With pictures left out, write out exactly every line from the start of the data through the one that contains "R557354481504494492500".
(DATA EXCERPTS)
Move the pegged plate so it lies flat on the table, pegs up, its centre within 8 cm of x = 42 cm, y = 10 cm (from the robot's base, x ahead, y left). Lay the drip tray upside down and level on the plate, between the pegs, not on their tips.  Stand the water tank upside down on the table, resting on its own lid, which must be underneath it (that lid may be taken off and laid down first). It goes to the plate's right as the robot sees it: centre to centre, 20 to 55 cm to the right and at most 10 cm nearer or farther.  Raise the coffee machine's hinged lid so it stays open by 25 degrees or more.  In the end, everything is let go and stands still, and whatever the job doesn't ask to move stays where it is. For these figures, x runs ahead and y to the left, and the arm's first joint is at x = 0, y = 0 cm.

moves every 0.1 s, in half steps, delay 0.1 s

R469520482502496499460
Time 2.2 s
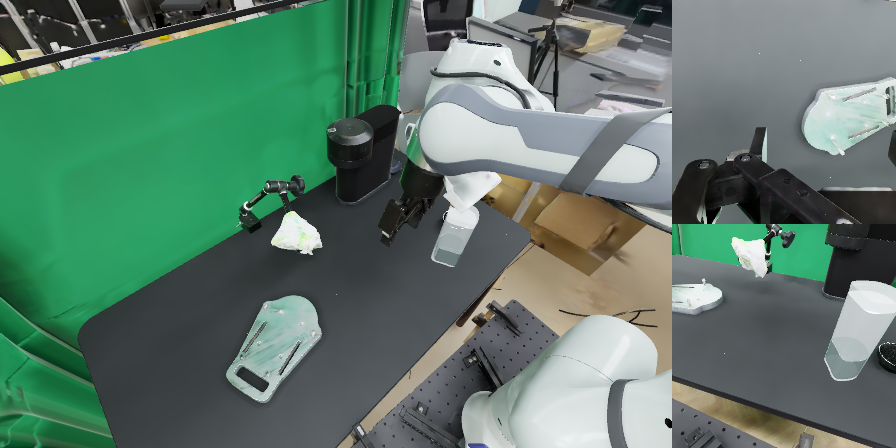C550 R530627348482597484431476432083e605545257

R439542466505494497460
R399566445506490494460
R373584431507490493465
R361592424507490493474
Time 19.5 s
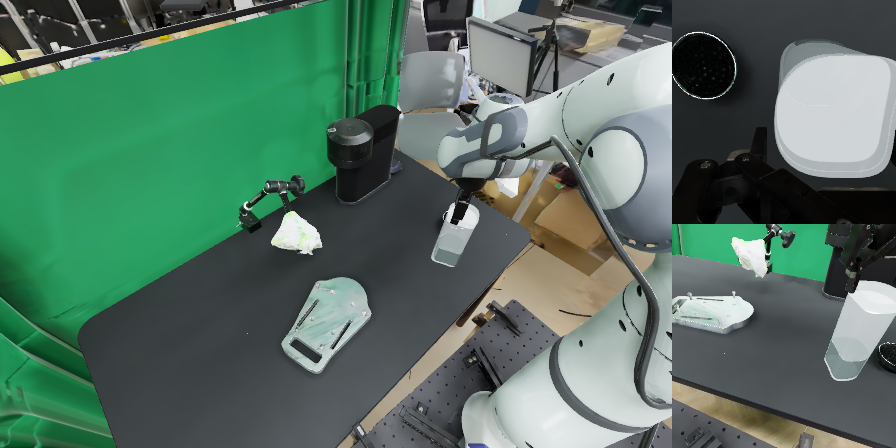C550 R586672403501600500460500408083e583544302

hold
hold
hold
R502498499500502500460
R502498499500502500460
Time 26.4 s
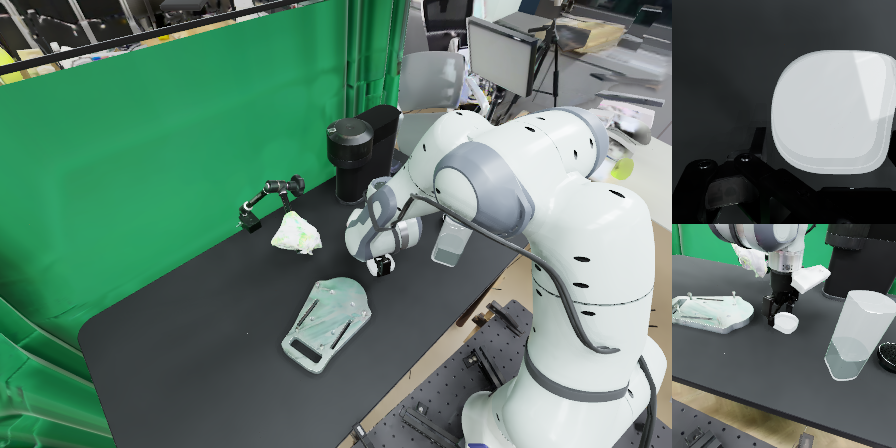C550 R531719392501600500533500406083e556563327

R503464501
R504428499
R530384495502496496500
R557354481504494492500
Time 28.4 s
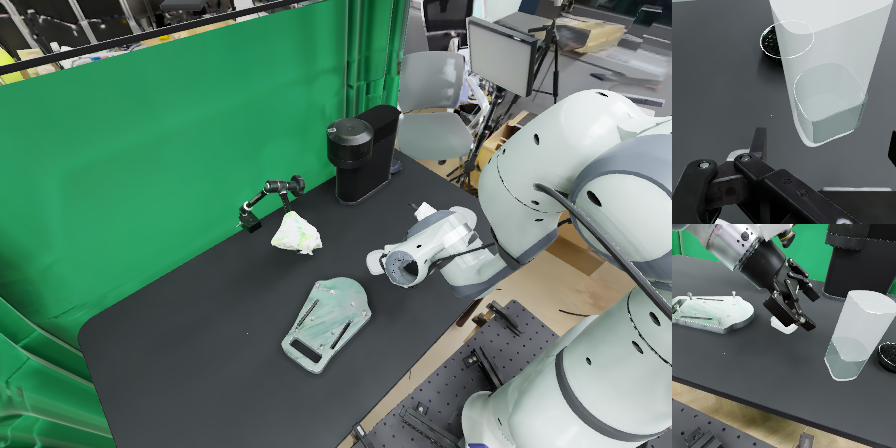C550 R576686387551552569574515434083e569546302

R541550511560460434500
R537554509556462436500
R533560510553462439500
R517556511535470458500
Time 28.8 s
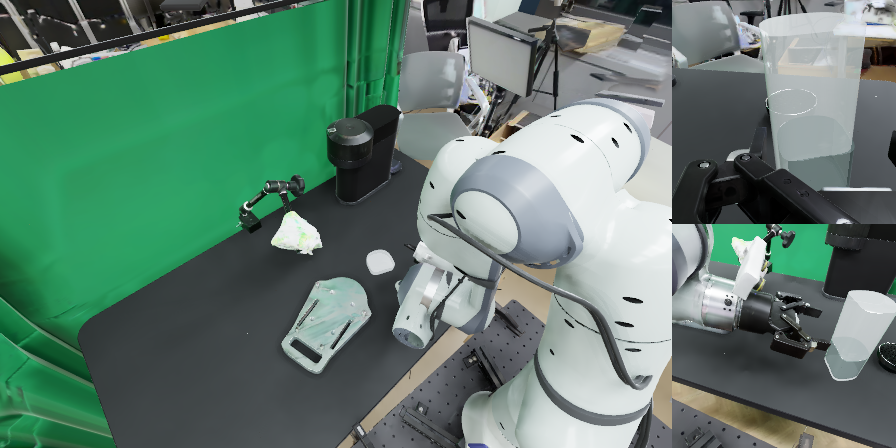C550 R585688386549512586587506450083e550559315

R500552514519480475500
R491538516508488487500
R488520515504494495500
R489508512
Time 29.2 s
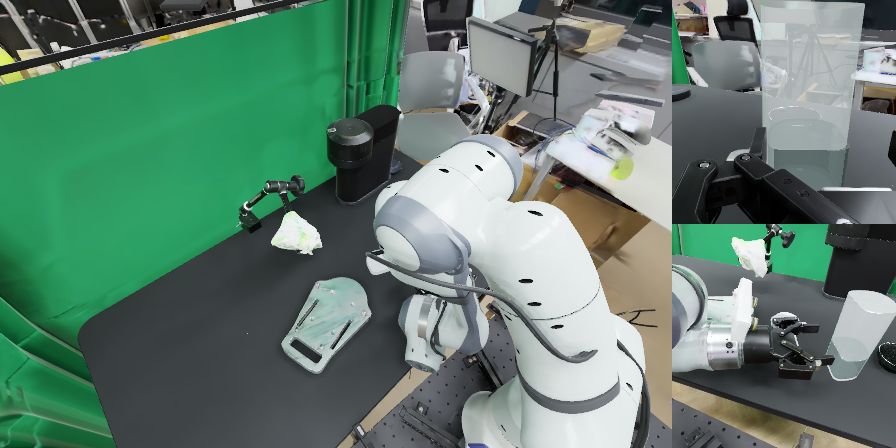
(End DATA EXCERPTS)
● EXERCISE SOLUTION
Move the pegged plate so it lies flat on the table, pegs up, its centre within 8 cm of x = 42 cm, y = 10 cm (from the robot's base, x ahead, y left). Lay the drip tray upside down and level on the plate, between the pegs, not on their tips.  Stand the water tank upside down on the table, resting on its own lid, which must be underneath it (that lid may be taken off and laid down first). It goes to the plate's right as the robot sees it: centre to centre, 20 to 55 cm to the right and at most 10 cm nearer or farther.  Raise the coffee machine's hinged lid so it stays open by 25 degrees or more.  In the end, everything is let go and stands still, and whatever the job doesn't ask to move stays where it is. For these figures, x runs ahead and y to the left, and the arm's first joint is at x = 0, y = 0 cm.

moves every 0.1 s, in half steps, delay 0.1 s

R469520482502496499460
Time 2.2 s
C550 R530627348482597484431476432083e605545257

R439542466505494497460
R399566445506490494460
R373584431507490493465
R361592424507490493474
Time 19.5 s
C550 R586672403501600500460500408083e583544302

hold
hold
hold
R502498499500502500460
R502498499500502500460
Time 26.4 s
C550 R531719392501600500533500406083e556563327

R503464501
R504428499
R530384495502496496500
R557354481504494492500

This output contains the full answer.